Office of Federal Financial Management

Agency overview
- Formed: 1990
- Preceding agency: Office of Management and Budget;
- Headquarters: New Executive Office Building
- Parent agency: Office of Management and Budget
- Website: Office of Federal Financial Management

= Office of Federal Financial Management =

Component of the United States Office of Management and Budget

The Office of Federal Financial Management (OFFM) is a component of the United States Office of Management and Budget (OMB), which is part of the Executive Office of the President of the United States (EOP).

The President of the United States appoints the controller, who serves as the chief officer of OFFM. The current acting OFFM Controller is John C. Pasquantino.

==Organization==
OFFM is made up of two branches: the Management Controls and Assistance Branch and the Accountability, Performance and Reporting Branch.

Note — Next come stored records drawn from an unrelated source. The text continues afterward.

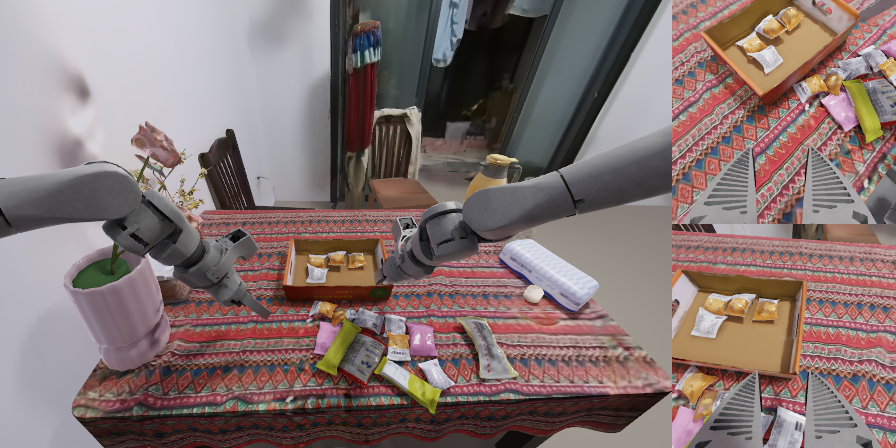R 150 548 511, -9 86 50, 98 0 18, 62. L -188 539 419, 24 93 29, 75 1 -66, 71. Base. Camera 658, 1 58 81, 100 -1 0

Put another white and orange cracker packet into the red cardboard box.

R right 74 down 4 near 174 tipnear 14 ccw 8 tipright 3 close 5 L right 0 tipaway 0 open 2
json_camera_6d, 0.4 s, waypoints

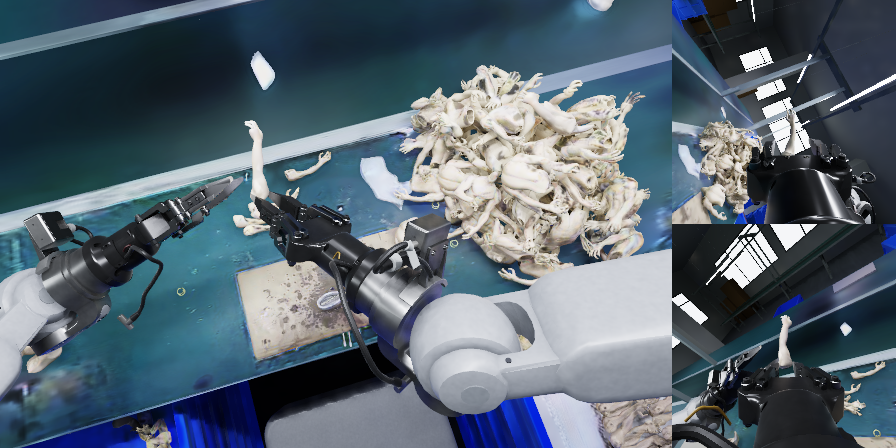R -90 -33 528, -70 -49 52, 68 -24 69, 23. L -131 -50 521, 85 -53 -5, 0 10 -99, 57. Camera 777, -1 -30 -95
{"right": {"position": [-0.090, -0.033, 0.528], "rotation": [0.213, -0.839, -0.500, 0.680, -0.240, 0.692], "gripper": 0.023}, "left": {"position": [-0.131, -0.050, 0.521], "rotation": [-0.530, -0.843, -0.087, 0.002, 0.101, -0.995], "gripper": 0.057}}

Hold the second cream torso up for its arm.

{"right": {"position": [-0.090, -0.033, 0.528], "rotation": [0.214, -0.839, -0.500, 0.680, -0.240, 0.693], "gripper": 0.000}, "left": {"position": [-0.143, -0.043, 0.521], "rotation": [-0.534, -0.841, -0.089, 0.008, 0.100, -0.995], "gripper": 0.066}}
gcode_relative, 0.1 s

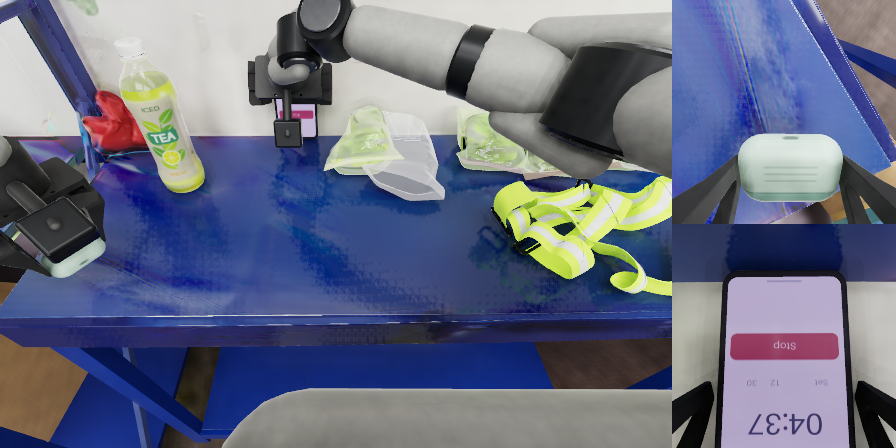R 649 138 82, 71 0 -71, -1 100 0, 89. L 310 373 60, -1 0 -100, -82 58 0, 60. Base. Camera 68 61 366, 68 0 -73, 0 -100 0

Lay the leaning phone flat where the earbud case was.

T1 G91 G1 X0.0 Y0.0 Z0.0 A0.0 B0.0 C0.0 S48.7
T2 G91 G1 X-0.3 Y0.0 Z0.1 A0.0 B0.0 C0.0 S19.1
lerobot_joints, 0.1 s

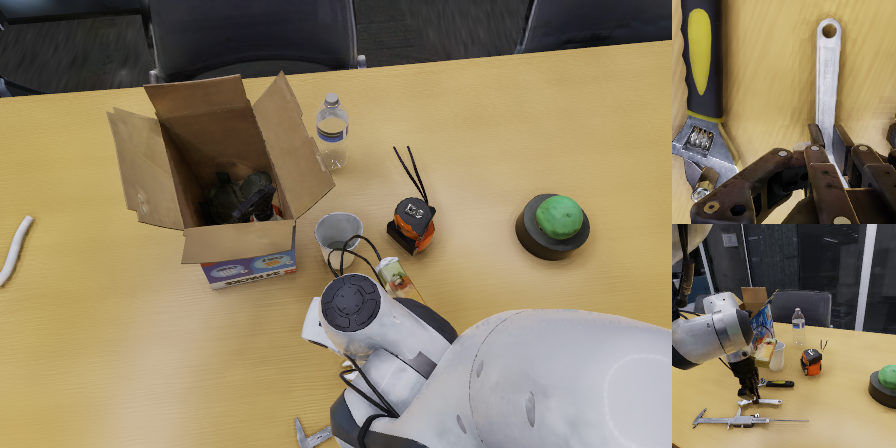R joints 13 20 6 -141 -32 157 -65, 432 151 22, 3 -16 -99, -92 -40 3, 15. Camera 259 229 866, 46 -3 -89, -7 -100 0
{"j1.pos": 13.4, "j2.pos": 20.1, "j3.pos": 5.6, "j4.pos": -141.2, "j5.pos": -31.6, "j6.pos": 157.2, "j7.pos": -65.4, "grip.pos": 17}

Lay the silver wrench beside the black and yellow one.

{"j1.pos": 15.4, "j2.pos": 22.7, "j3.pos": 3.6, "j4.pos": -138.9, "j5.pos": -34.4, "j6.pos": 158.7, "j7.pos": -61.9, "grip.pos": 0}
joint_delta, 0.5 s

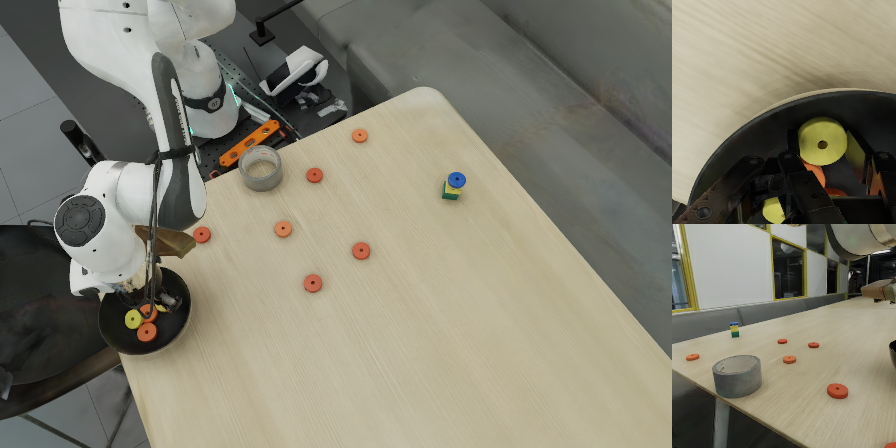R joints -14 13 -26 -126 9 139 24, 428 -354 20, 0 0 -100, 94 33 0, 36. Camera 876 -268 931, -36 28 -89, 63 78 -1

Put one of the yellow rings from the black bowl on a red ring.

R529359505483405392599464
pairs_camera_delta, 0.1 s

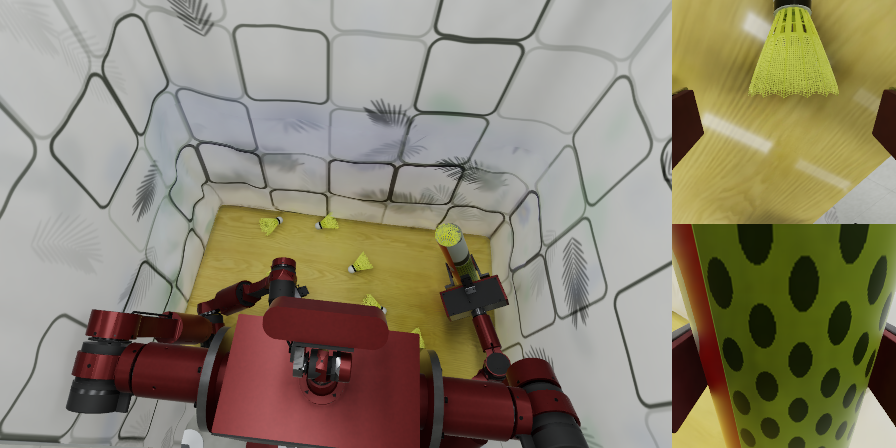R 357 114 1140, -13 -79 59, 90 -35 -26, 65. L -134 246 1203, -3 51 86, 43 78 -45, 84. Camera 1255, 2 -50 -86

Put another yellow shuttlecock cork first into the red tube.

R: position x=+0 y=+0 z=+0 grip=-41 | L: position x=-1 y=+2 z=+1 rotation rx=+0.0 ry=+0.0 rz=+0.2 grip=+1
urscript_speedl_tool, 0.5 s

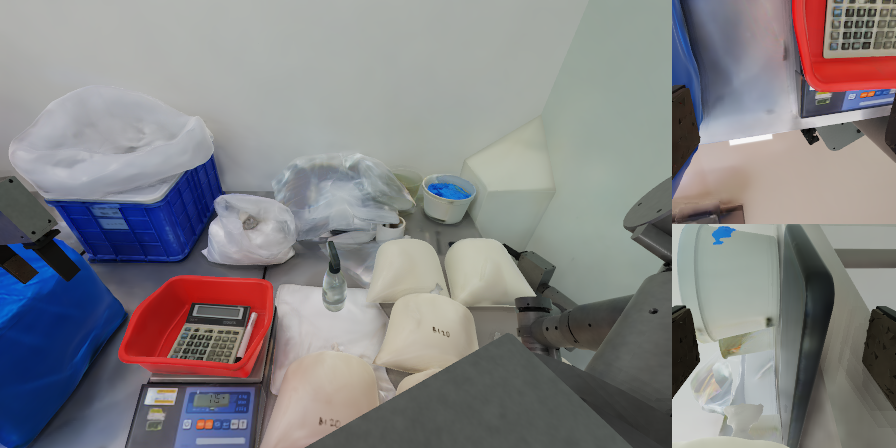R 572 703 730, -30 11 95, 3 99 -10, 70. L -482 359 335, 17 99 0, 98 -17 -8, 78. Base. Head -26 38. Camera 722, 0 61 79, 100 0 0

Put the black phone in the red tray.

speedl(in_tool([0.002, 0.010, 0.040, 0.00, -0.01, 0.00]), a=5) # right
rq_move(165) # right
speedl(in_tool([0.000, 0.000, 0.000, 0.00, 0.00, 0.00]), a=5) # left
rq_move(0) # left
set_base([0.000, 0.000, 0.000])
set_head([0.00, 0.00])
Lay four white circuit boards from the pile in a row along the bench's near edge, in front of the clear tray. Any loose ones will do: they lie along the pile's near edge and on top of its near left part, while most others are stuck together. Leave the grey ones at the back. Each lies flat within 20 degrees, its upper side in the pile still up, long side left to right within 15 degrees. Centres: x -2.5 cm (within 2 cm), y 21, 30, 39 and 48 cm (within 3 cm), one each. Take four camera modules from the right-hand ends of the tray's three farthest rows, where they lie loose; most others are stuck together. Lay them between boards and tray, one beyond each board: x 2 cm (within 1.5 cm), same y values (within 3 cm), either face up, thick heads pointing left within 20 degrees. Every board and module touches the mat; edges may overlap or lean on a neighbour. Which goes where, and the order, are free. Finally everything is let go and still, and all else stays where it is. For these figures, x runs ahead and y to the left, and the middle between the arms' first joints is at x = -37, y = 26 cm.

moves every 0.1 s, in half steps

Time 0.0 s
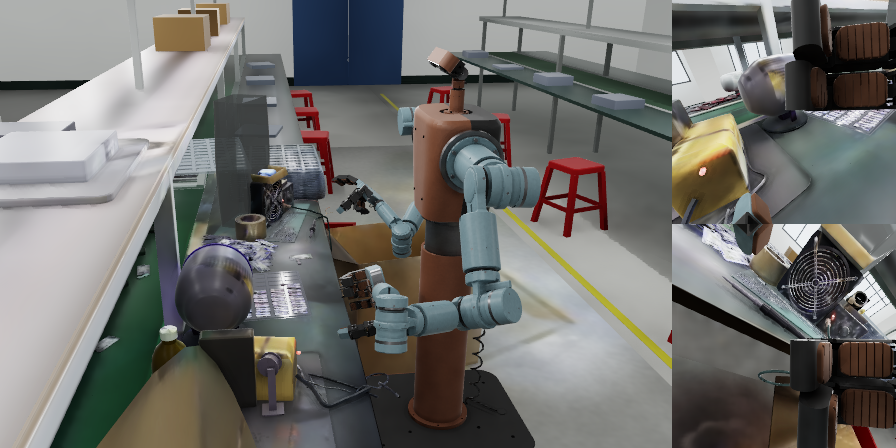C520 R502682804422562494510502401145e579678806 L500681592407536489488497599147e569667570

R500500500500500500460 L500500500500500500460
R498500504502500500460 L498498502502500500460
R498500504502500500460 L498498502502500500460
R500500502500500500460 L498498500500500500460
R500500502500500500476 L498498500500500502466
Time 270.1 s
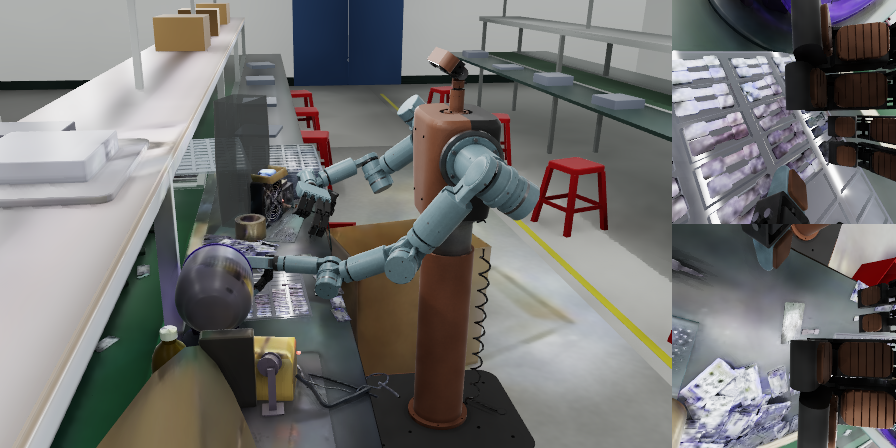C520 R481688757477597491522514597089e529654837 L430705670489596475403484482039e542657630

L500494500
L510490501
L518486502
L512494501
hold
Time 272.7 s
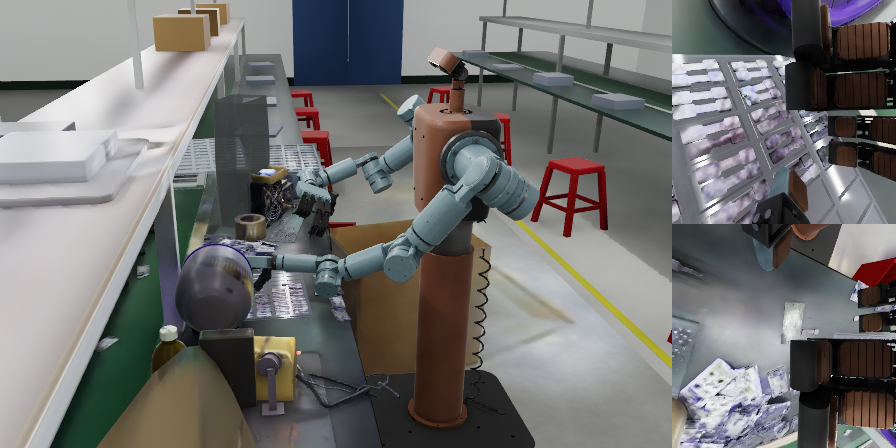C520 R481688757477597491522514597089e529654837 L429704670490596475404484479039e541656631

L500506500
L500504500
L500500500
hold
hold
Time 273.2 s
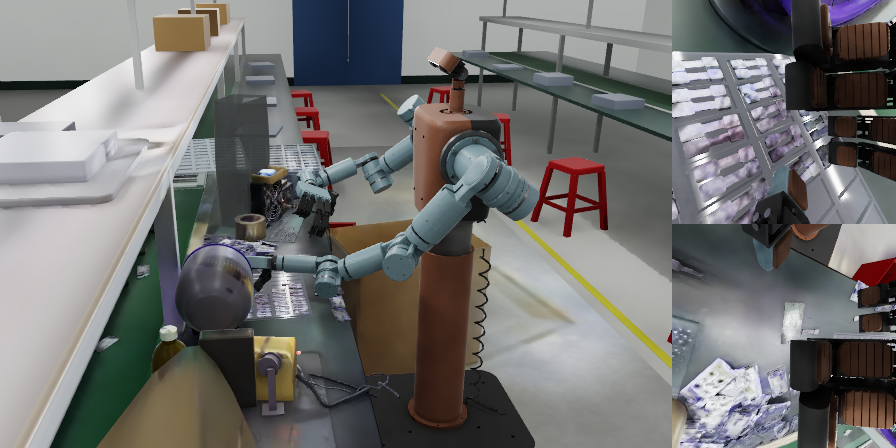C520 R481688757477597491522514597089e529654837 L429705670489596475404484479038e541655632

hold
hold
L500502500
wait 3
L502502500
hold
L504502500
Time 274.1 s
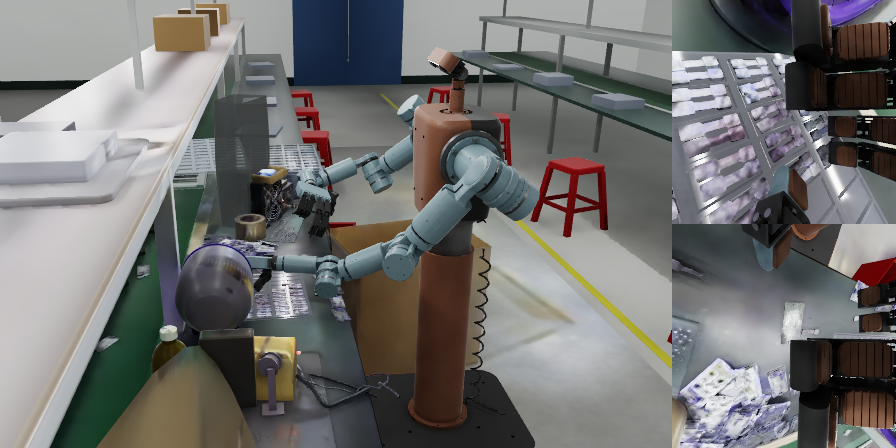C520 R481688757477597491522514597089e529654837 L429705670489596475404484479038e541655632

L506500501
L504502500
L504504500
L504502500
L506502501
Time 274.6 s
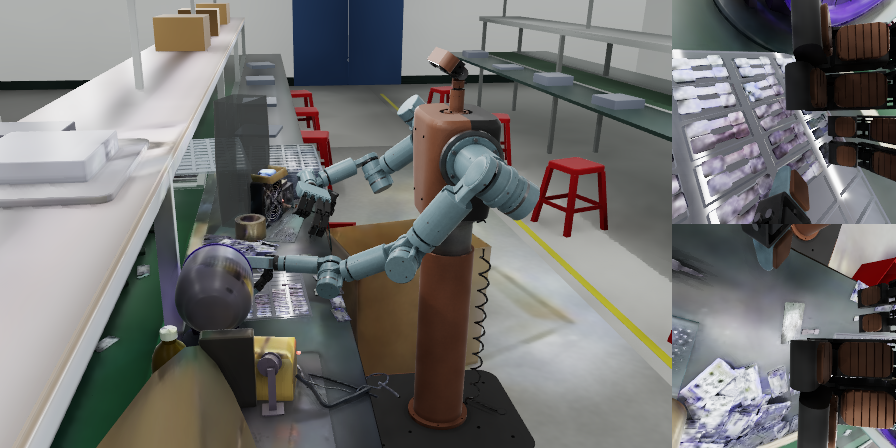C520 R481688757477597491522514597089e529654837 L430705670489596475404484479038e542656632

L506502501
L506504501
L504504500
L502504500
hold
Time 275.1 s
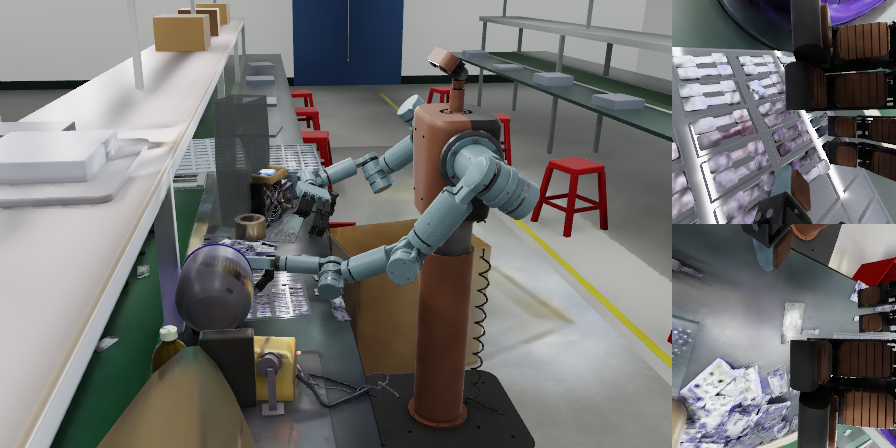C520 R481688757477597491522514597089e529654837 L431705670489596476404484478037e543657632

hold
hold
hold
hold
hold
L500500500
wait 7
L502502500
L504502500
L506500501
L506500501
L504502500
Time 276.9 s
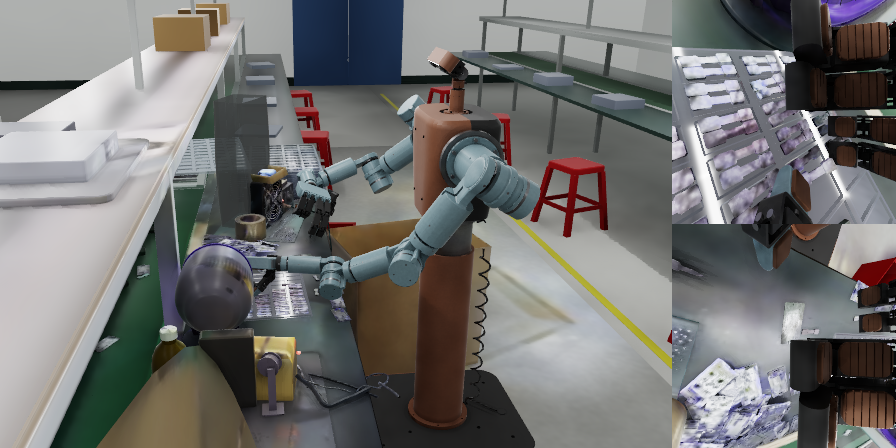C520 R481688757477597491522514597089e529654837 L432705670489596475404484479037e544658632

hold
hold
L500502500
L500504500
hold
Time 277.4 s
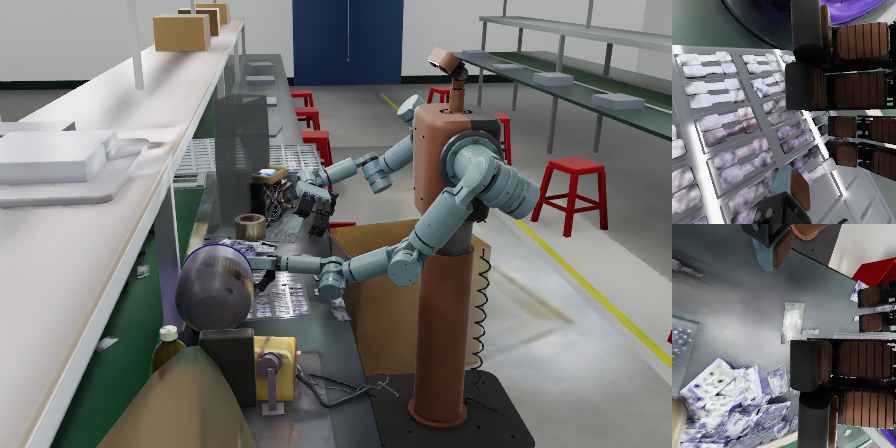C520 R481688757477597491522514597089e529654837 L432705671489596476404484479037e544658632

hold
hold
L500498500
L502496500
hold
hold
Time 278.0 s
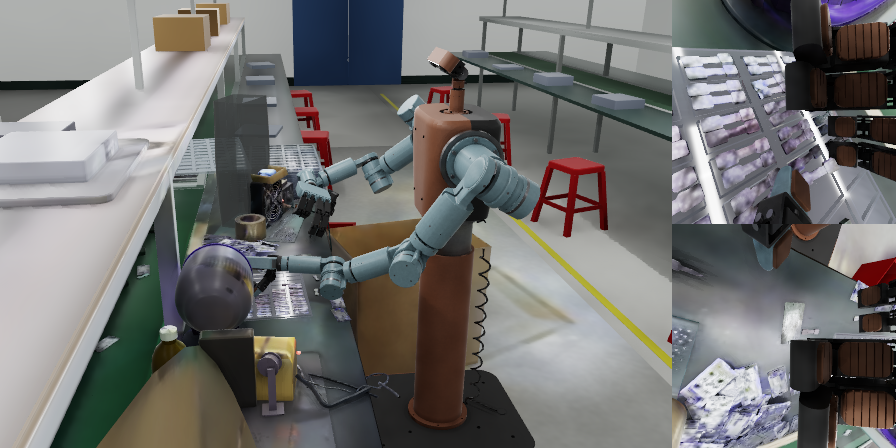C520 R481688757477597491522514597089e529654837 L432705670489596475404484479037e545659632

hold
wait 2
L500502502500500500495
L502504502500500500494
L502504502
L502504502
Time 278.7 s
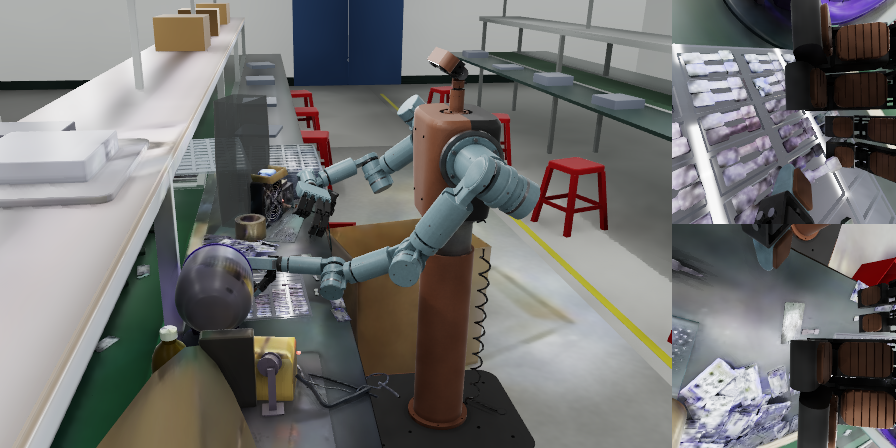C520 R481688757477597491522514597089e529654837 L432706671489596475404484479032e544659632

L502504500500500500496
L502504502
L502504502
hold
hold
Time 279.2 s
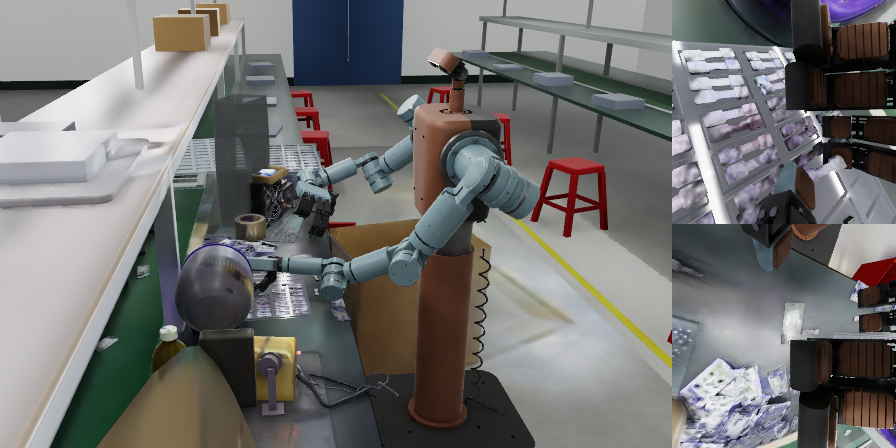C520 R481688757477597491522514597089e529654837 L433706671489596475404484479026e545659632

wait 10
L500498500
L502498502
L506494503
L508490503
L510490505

==Mission and responsibilities==
OFFM's mission is to support the effective and transparent use of Federal financial resources. OFFM's responsibilities includes implementing the financial management priorities of the President, establishing government-wide financial management policies of executive agencies and carrying out the financial management functions of the CFO Act of 1990.

OFFM's priorities include transparency and data management, shared services, real property, improper payments, grants management, internal control, federal financial reporting, debt collection and charge cards.

==History==
OFFM was established by the Chief Financial Officers Act (CFO Act) of 1990.